I know that if $B$ is a basis for $\mathbf V$, there exist unique scalars $\alpha_1, \dots , \alpha_n$ with the desired property I wonder if the reverse proposition(vice versa proposition) is also true.
Can you show the proof that the reverse proposition(vice versa proposition) is also true?
On
This is very easy and follows almost from the definition of basis.
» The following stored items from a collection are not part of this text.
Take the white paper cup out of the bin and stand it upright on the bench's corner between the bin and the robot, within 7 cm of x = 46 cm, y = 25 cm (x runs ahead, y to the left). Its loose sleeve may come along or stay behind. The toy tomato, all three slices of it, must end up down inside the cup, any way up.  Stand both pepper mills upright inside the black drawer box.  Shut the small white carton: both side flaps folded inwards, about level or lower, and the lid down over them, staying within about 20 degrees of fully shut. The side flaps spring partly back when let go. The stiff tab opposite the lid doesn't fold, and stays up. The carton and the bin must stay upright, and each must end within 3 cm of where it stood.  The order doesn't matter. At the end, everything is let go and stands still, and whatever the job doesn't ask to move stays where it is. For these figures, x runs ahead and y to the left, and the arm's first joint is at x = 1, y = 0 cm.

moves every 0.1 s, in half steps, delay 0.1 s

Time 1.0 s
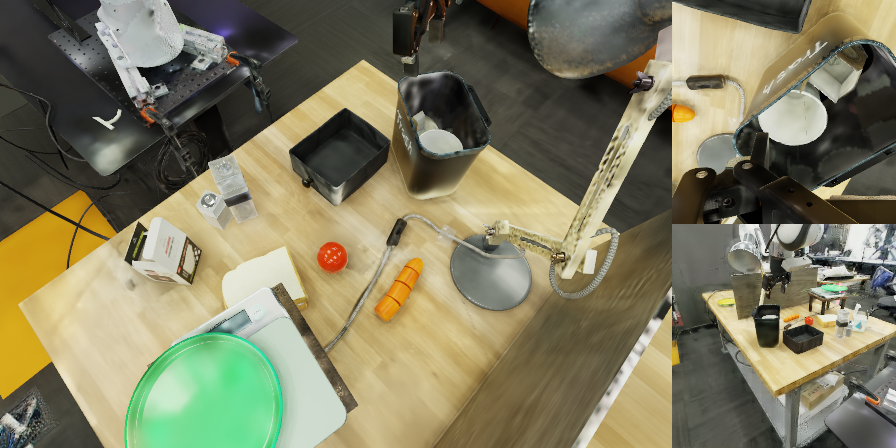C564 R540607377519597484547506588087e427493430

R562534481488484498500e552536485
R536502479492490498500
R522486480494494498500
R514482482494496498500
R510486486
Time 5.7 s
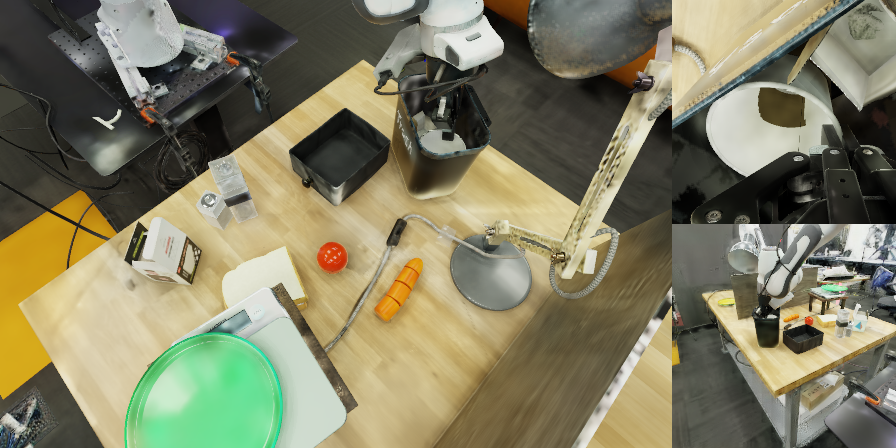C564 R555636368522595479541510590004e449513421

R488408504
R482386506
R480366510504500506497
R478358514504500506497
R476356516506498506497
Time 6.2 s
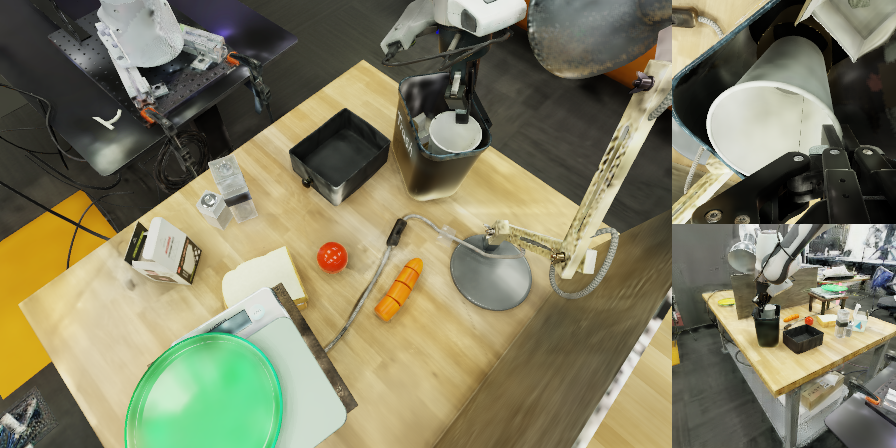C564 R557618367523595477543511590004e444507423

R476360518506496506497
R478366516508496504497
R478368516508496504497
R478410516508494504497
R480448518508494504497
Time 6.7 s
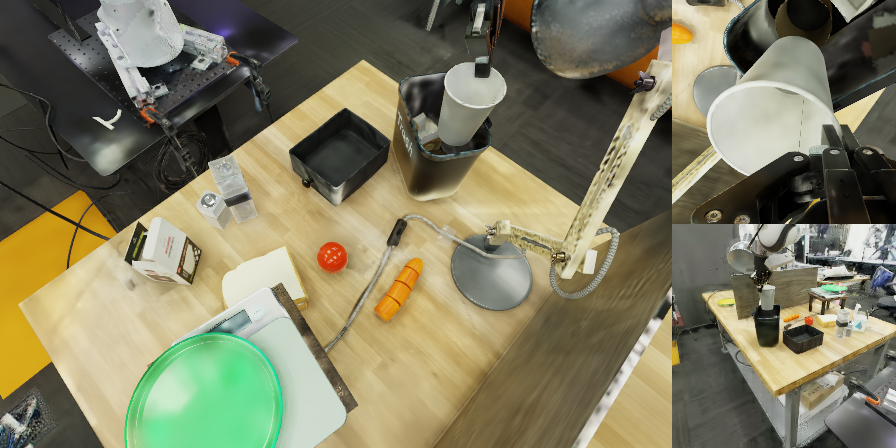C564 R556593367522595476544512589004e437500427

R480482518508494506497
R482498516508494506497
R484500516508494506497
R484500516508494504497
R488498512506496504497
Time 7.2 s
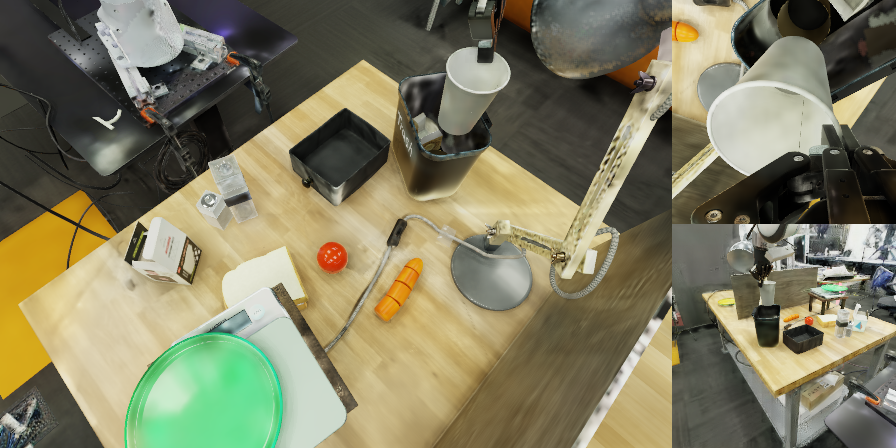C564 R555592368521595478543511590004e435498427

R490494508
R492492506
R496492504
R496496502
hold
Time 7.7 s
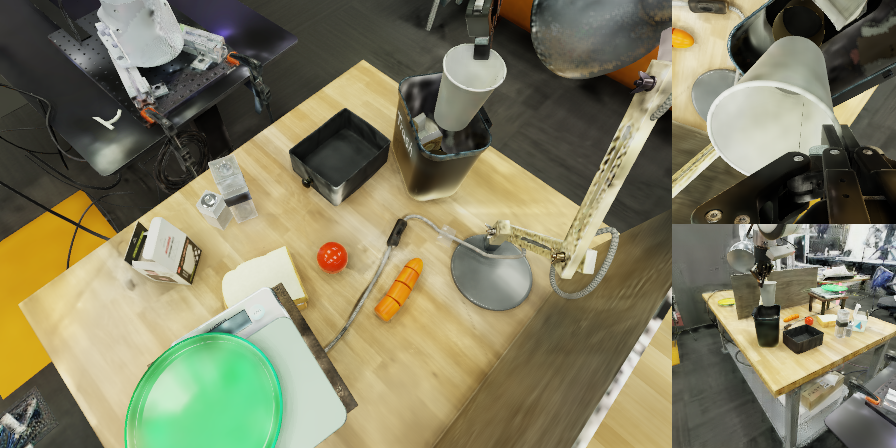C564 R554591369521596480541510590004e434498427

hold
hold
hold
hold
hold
Suppose that $B=\lbrace x_1,\ldots,x_n\rbrace$ is the basis, and that a vector $x$ is written as $$x=\alpha_1x_1+\ldots +\alpha_n x_n=\beta_1 x_1 +\ldots \beta_n x_n$$this implies $$(\alpha_1-\beta_1)x_1 +\ldots +(\alpha_n - \beta_n)x_n=\overrightarrow{0}$$ However since $\lbrace x_1,\ldots,x_n\rbrace$ is a basis all its vectors are linearly independent, so $\alpha_i-\beta_i=0$ for all $i=1,\ldots,n$ follows.
If there exists unique scalars for each $v$ such that $v=\alpha_1v_1+\cdots+\alpha_nv_n$, then the only scalars for $v=0$ are $\alpha _1=\cdots =\alpha_n=0$. Thus the $v_1,\dots,v_n$ are linearly independent.